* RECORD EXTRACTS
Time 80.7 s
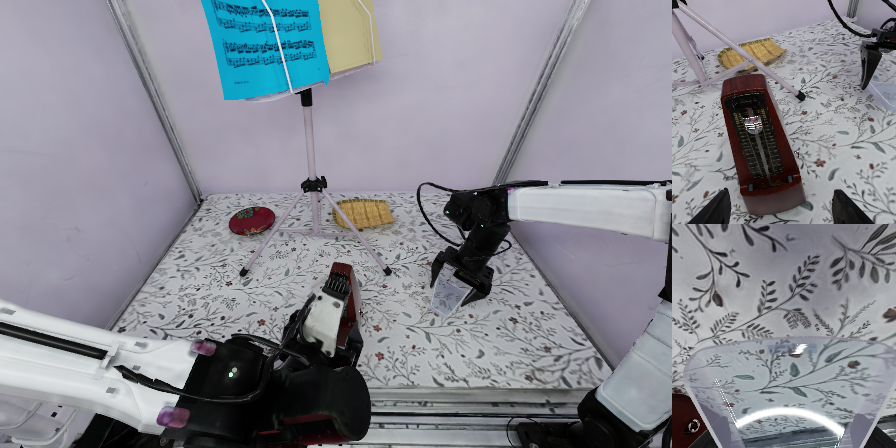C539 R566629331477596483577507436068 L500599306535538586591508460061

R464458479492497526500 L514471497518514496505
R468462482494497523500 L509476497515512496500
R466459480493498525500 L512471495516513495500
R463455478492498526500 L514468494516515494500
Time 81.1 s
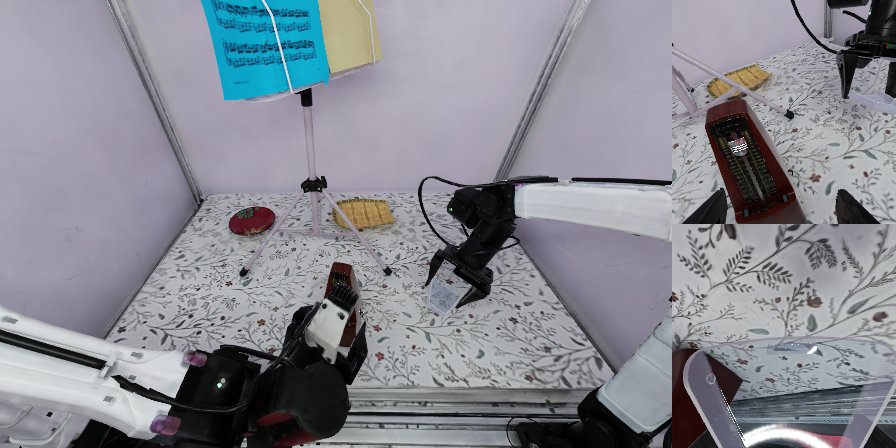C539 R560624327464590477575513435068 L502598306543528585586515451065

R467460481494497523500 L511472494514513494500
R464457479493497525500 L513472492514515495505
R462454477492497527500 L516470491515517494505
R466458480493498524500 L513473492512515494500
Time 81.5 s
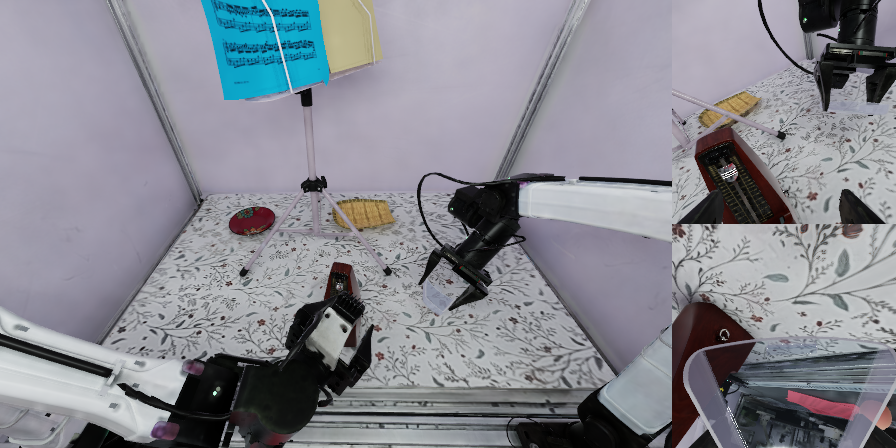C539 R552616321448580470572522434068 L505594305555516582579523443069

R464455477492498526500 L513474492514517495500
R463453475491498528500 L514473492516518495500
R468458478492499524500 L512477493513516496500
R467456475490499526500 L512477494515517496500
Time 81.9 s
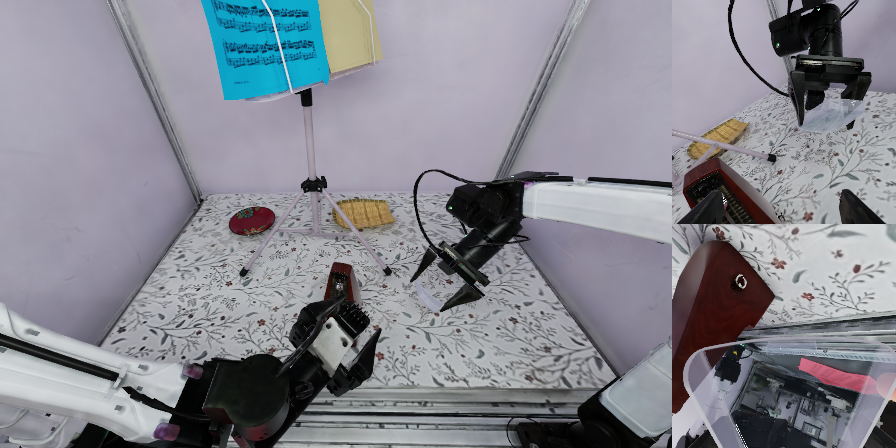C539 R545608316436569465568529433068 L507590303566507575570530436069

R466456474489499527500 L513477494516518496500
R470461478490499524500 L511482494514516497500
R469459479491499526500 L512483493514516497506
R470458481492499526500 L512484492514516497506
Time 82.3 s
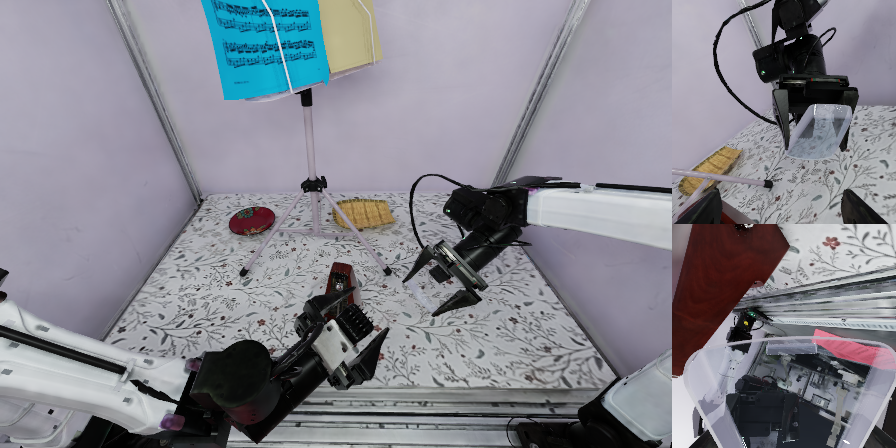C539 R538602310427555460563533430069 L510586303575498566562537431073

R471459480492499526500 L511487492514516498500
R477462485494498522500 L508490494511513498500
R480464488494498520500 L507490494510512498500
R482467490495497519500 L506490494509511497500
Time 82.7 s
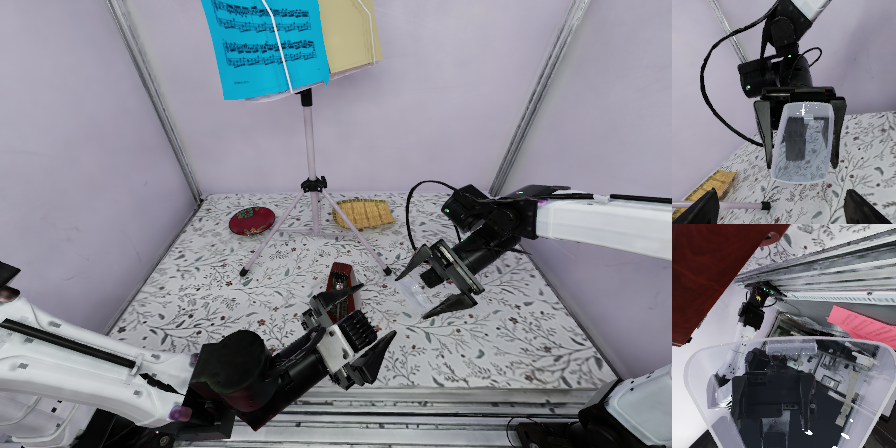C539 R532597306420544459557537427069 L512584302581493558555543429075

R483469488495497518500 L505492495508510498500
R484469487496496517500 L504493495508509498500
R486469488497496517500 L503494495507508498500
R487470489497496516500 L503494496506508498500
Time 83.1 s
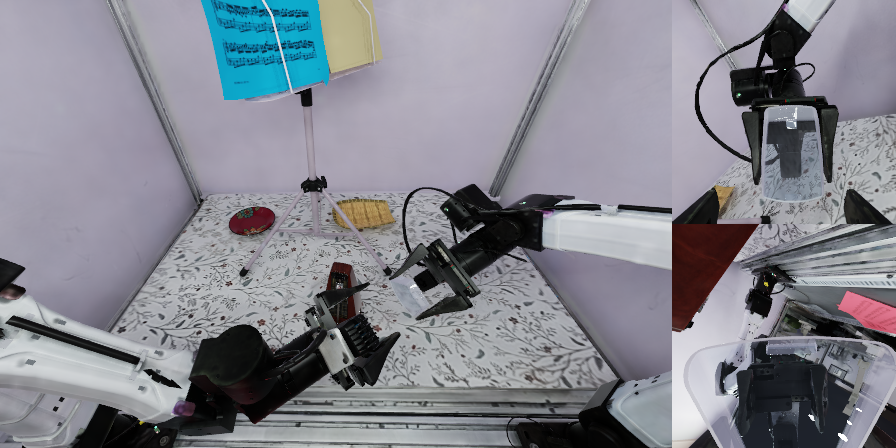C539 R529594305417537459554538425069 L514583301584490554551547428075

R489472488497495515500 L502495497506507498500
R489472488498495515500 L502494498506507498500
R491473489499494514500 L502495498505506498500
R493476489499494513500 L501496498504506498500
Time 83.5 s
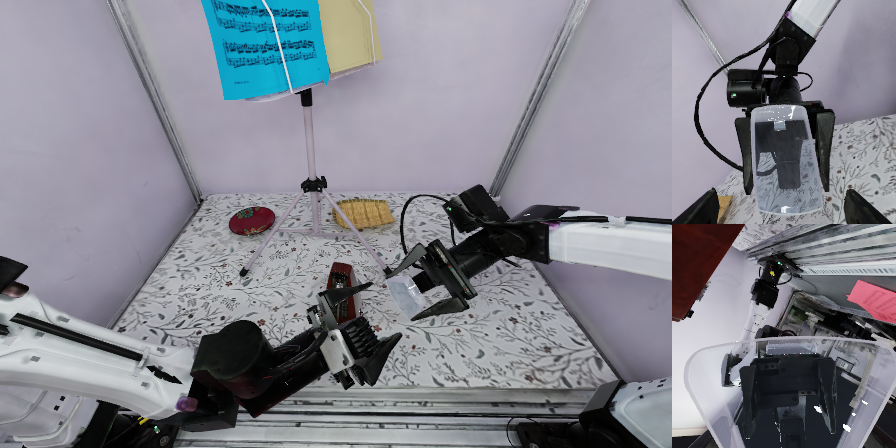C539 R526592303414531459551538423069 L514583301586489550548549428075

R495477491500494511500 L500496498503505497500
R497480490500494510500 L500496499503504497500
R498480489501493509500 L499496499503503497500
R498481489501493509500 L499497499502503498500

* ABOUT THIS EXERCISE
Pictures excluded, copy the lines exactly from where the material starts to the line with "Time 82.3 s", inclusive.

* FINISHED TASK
Time 80.7 s
C539 R566629331477596483577507436068 L500599306535538586591508460061

R464458479492497526500 L514471497518514496505
R468462482494497523500 L509476497515512496500
R466459480493498525500 L512471495516513495500
R463455478492498526500 L514468494516515494500
Time 81.1 s
C539 R560624327464590477575513435068 L502598306543528585586515451065

R467460481494497523500 L511472494514513494500
R464457479493497525500 L513472492514515495505
R462454477492497527500 L516470491515517494505
R466458480493498524500 L513473492512515494500
Time 81.5 s
C539 R552616321448580470572522434068 L505594305555516582579523443069

R464455477492498526500 L513474492514517495500
R463453475491498528500 L514473492516518495500
R468458478492499524500 L512477493513516496500
R467456475490499526500 L512477494515517496500
Time 81.9 s
C539 R545608316436569465568529433068 L507590303566507575570530436069

R466456474489499527500 L513477494516518496500
R470461478490499524500 L511482494514516497500
R469459479491499526500 L512483493514516497506
R470458481492499526500 L512484492514516497506
Time 82.3 s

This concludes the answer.